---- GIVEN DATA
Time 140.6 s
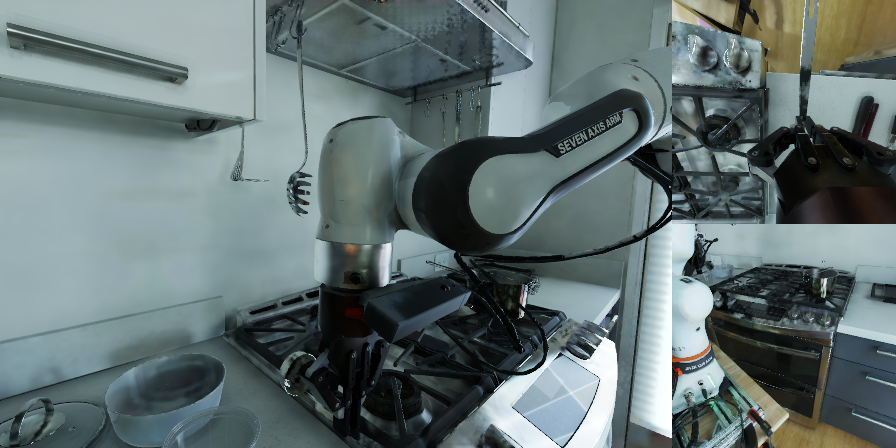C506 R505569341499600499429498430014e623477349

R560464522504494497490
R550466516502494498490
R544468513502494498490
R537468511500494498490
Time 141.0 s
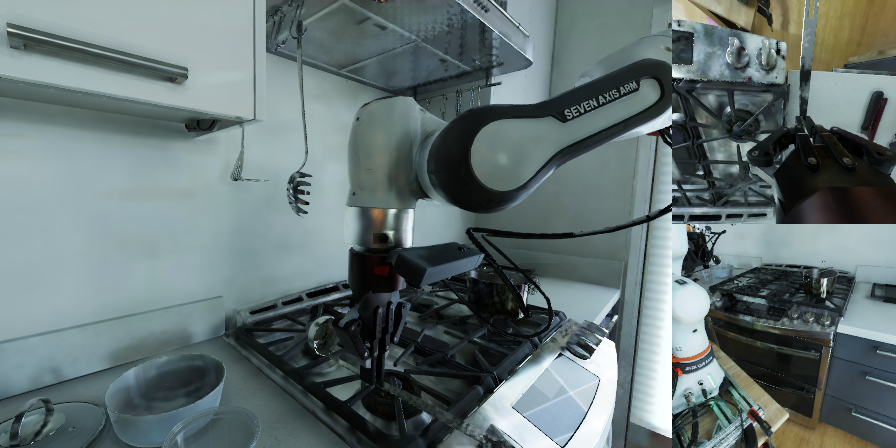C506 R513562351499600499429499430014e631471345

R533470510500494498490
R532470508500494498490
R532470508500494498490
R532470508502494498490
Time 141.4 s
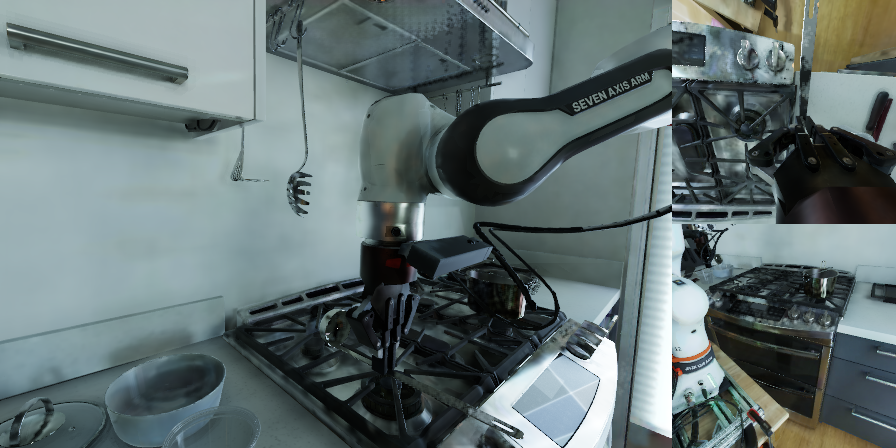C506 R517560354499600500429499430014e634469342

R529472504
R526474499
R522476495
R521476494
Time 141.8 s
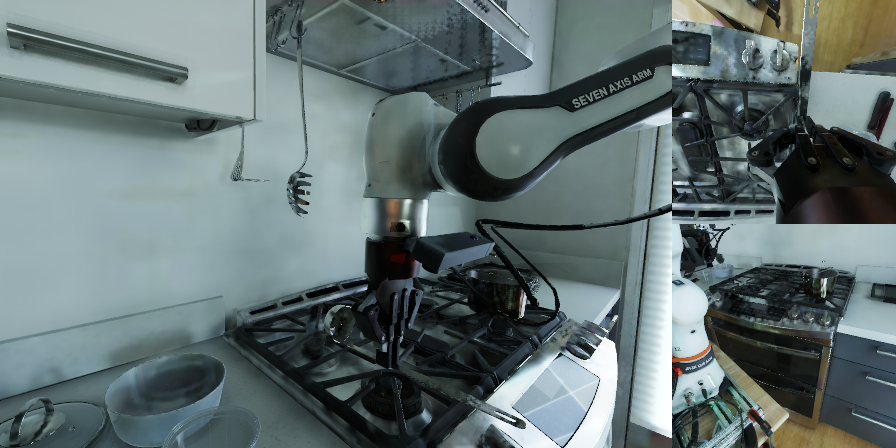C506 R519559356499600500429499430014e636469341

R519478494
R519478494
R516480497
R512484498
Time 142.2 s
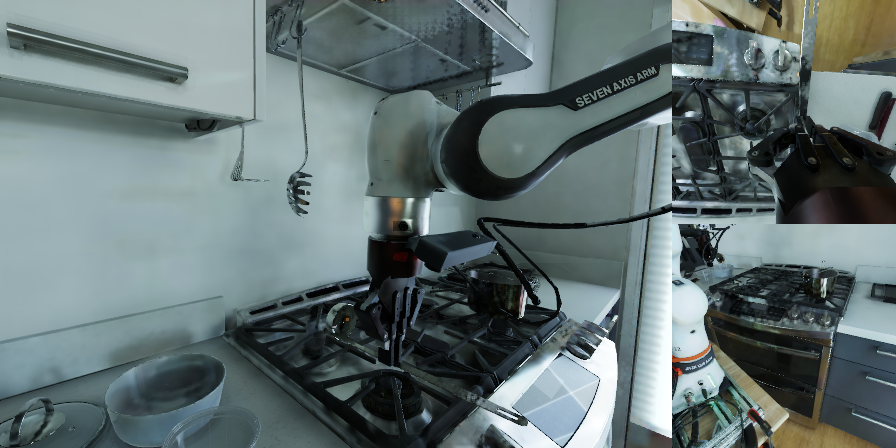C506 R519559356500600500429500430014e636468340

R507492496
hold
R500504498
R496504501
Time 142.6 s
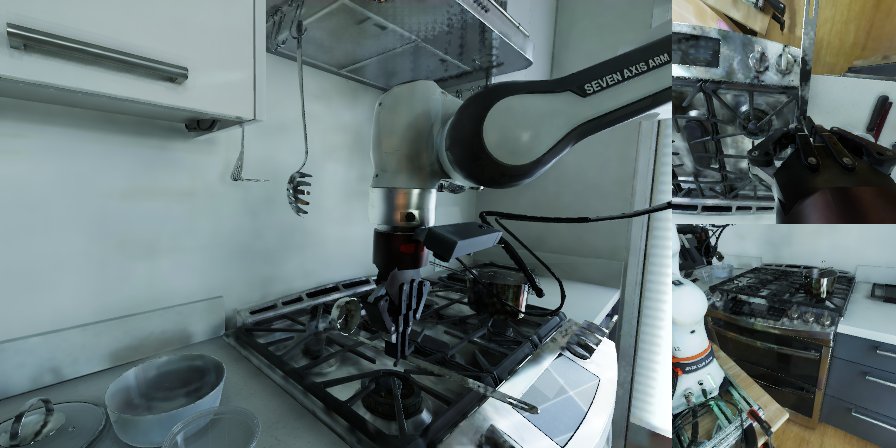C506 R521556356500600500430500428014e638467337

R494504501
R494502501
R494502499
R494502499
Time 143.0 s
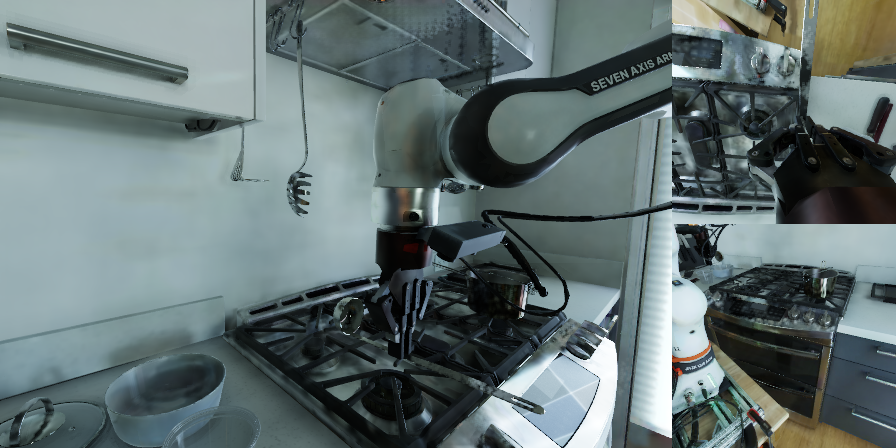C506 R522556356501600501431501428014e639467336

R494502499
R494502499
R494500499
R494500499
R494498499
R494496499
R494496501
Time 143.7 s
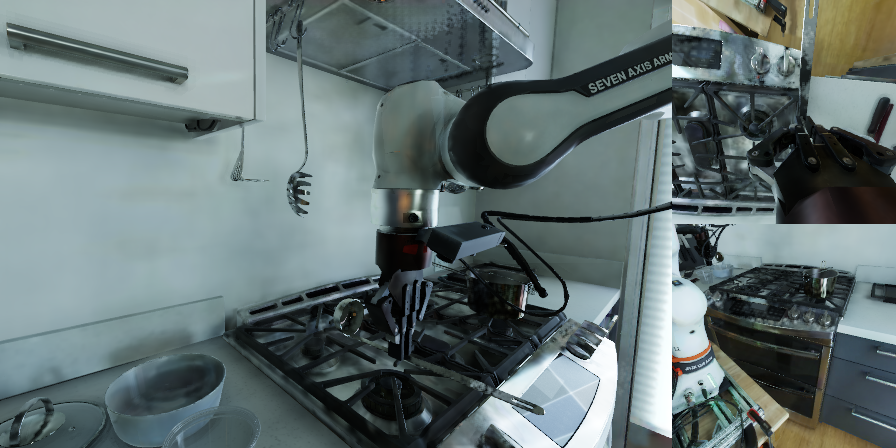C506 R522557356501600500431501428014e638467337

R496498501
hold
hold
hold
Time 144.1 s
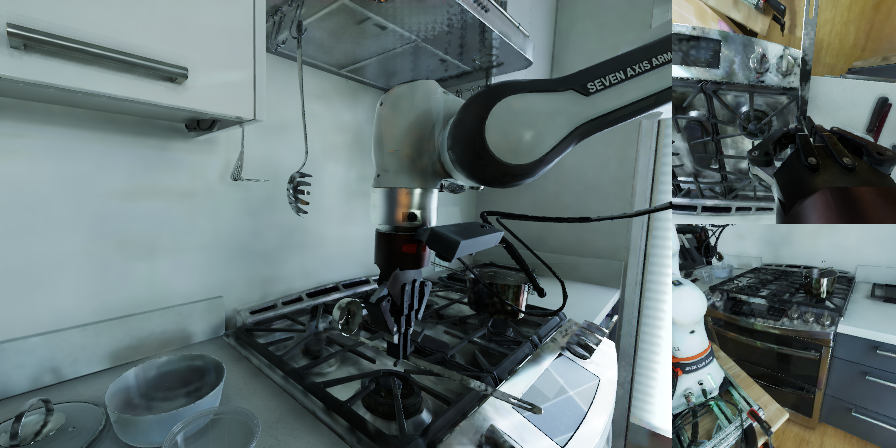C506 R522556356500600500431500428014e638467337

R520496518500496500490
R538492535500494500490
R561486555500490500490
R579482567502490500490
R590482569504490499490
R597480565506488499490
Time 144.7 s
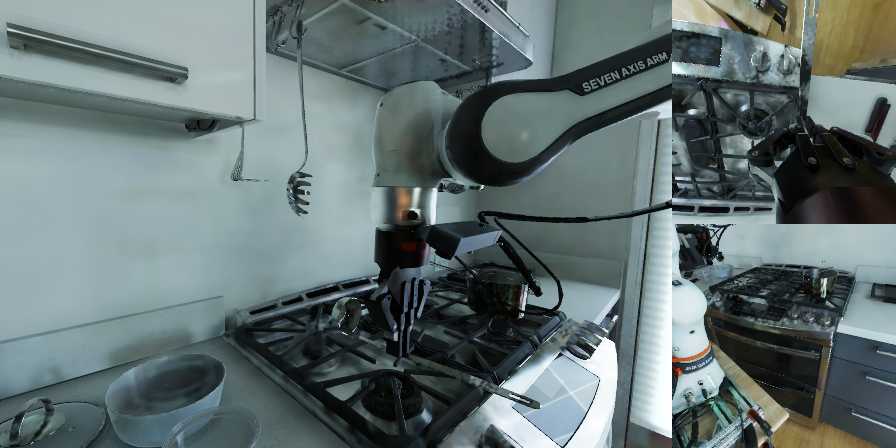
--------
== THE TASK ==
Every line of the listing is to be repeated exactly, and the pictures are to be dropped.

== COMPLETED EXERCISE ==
Time 140.6 s
C506 R505569341499600499429498430014e623477349

R560464522504494497490
R550466516502494498490
R544468513502494498490
R537468511500494498490
Time 141.0 s
C506 R513562351499600499429499430014e631471345

R533470510500494498490
R532470508500494498490
R532470508500494498490
R532470508502494498490
Time 141.4 s
C506 R517560354499600500429499430014e634469342

R529472504
R526474499
R522476495
R521476494
Time 141.8 s
C506 R519559356499600500429499430014e636469341

R519478494
R519478494
R516480497
R512484498
Time 142.2 s
C506 R519559356500600500429500430014e636468340

R507492496
hold
R500504498
R496504501
Time 142.6 s
C506 R521556356500600500430500428014e638467337

R494504501
R494502501
R494502499
R494502499
Time 143.0 s
C506 R522556356501600501431501428014e639467336

R494502499
R494502499
R494500499
R494500499
R494498499
R494496499
R494496501
Time 143.7 s
C506 R522557356501600500431501428014e638467337

R496498501
hold
hold
hold
Time 144.1 s
C506 R522556356500600500431500428014e638467337

R520496518500496500490
R538492535500494500490
R561486555500490500490
R579482567502490500490
R590482569504490499490
R597480565506488499490
Time 144.7 s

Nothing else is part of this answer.